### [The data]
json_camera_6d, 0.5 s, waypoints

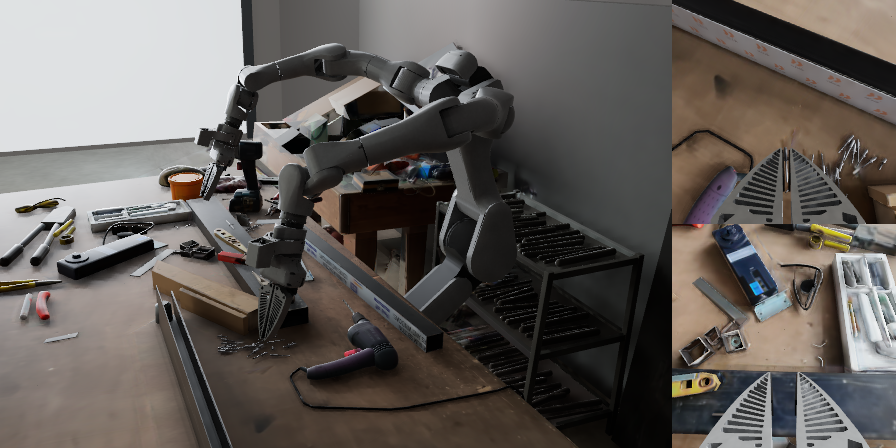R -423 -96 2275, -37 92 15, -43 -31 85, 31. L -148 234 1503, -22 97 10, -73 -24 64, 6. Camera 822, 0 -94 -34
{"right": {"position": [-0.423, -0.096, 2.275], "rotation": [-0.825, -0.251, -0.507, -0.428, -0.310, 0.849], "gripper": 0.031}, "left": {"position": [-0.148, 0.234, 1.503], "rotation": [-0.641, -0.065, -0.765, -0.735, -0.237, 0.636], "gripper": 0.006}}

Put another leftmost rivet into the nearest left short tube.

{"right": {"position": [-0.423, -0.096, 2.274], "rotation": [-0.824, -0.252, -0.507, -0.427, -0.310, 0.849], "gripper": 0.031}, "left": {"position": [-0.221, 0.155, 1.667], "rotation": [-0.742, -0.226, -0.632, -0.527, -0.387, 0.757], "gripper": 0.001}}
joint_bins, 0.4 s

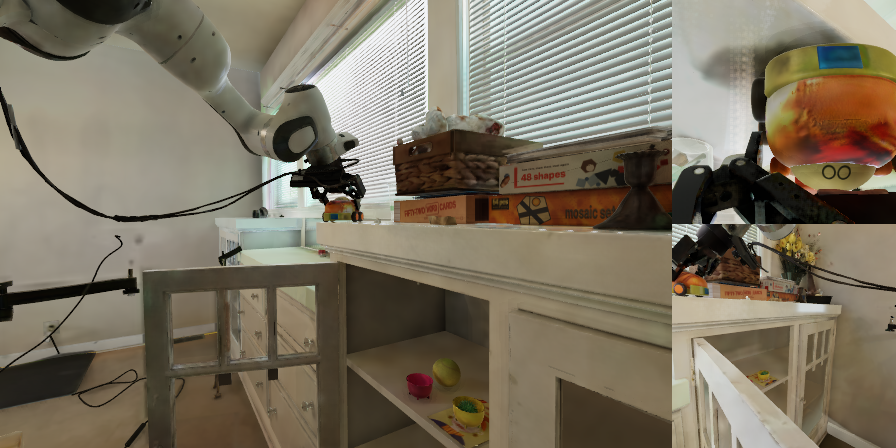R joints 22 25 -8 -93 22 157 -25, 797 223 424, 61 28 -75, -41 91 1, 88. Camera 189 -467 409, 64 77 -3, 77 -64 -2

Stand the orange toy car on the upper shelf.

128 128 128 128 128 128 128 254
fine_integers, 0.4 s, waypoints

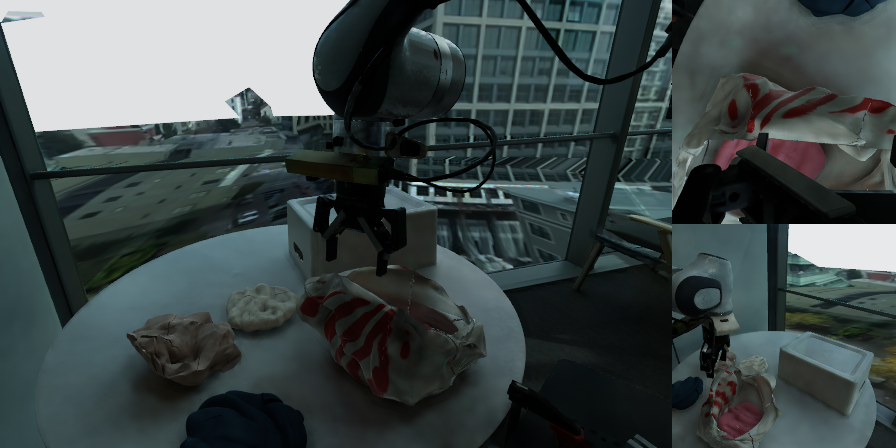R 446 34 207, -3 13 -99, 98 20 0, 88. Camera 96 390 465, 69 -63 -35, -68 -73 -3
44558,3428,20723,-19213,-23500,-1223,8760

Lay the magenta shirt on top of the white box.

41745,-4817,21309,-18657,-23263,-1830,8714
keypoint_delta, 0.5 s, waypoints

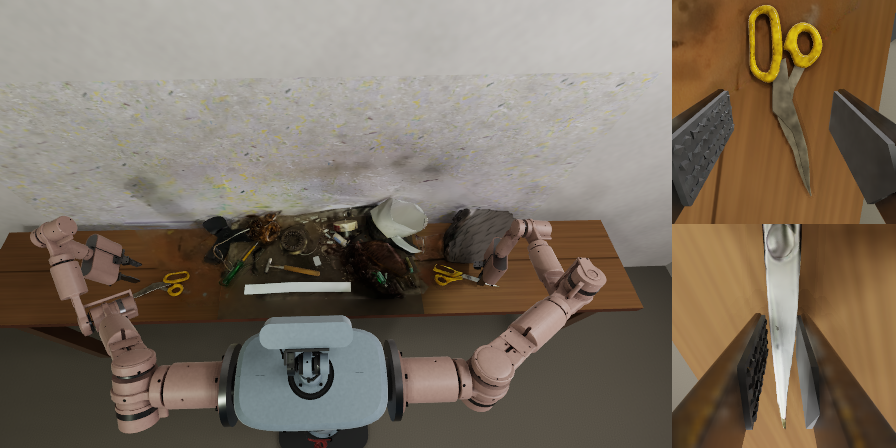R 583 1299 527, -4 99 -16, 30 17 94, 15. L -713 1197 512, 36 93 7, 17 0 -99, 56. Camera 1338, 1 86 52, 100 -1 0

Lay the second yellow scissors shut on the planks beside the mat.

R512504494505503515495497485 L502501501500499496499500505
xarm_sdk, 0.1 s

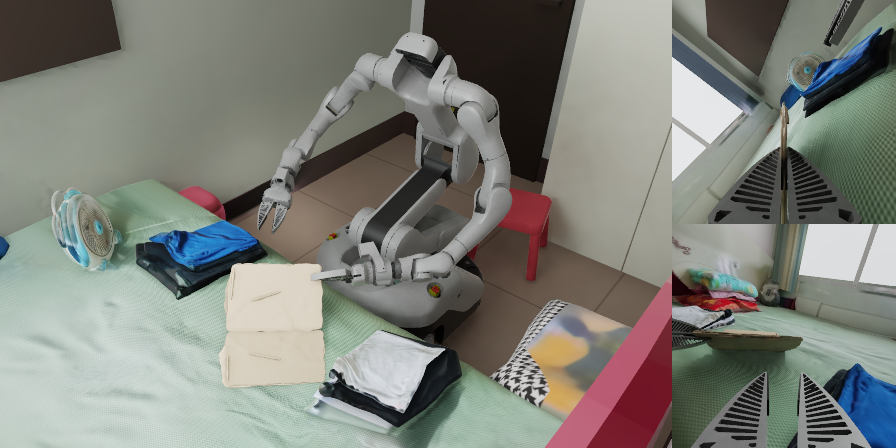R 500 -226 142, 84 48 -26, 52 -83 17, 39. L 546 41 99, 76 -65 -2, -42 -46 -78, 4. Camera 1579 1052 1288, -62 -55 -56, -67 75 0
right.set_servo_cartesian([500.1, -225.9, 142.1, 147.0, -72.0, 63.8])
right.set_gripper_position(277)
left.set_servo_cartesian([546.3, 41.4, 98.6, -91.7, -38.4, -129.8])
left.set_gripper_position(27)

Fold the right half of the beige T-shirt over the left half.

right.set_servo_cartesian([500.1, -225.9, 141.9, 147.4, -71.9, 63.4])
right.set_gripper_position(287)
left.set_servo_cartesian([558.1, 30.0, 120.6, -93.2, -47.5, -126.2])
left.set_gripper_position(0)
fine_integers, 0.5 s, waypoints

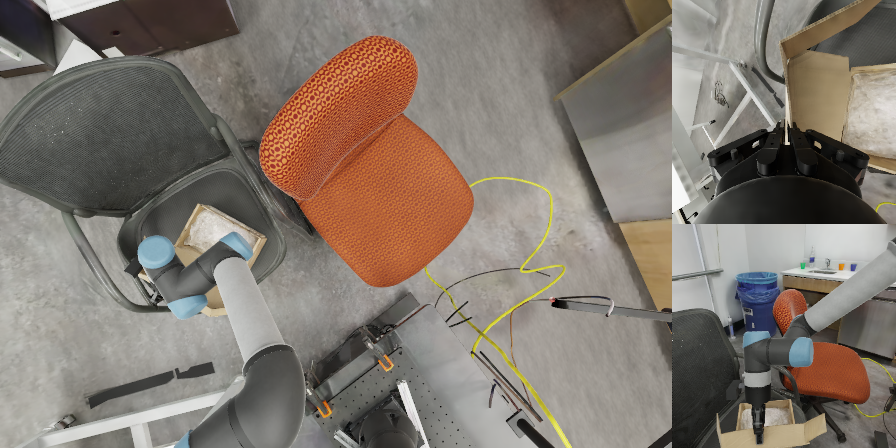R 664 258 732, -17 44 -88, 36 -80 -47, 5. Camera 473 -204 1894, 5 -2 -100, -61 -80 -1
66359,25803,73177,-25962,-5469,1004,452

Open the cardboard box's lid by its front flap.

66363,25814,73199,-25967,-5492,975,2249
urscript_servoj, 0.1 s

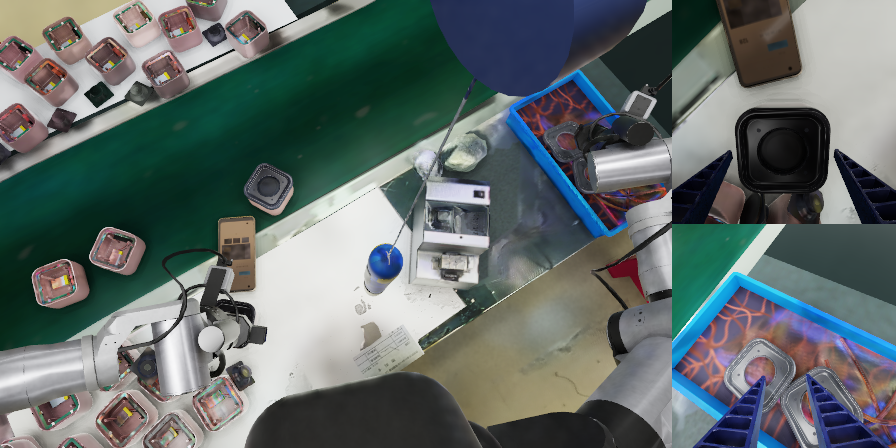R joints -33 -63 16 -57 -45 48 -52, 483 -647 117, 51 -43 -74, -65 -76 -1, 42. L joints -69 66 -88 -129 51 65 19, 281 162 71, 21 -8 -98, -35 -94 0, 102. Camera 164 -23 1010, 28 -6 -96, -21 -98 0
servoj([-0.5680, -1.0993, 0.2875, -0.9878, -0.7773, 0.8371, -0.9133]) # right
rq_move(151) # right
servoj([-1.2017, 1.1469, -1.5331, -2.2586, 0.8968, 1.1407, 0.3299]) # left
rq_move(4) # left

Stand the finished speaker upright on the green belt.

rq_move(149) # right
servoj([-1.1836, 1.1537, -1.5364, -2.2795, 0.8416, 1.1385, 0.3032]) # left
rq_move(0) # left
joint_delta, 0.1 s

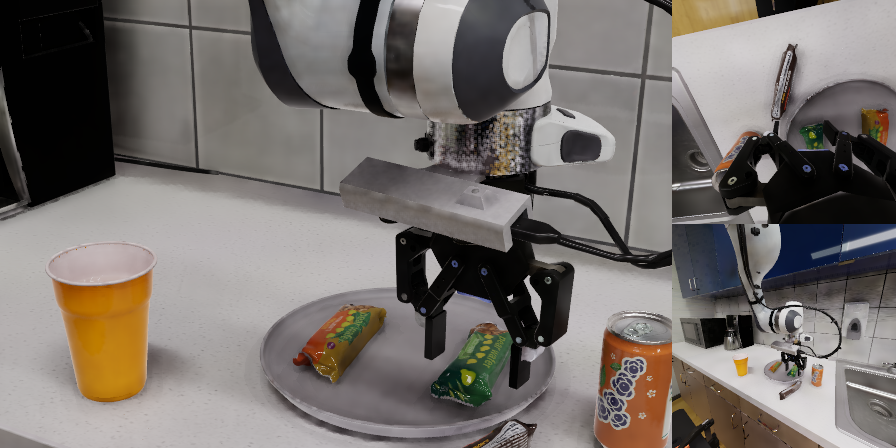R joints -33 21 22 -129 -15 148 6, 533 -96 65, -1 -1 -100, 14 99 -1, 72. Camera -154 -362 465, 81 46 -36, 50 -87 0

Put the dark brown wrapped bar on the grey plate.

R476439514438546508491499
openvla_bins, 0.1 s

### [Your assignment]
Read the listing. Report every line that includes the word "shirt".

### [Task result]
Lay the magenta shirt on top of the white box.
Fold the right half of the beige T-shirt over the left half.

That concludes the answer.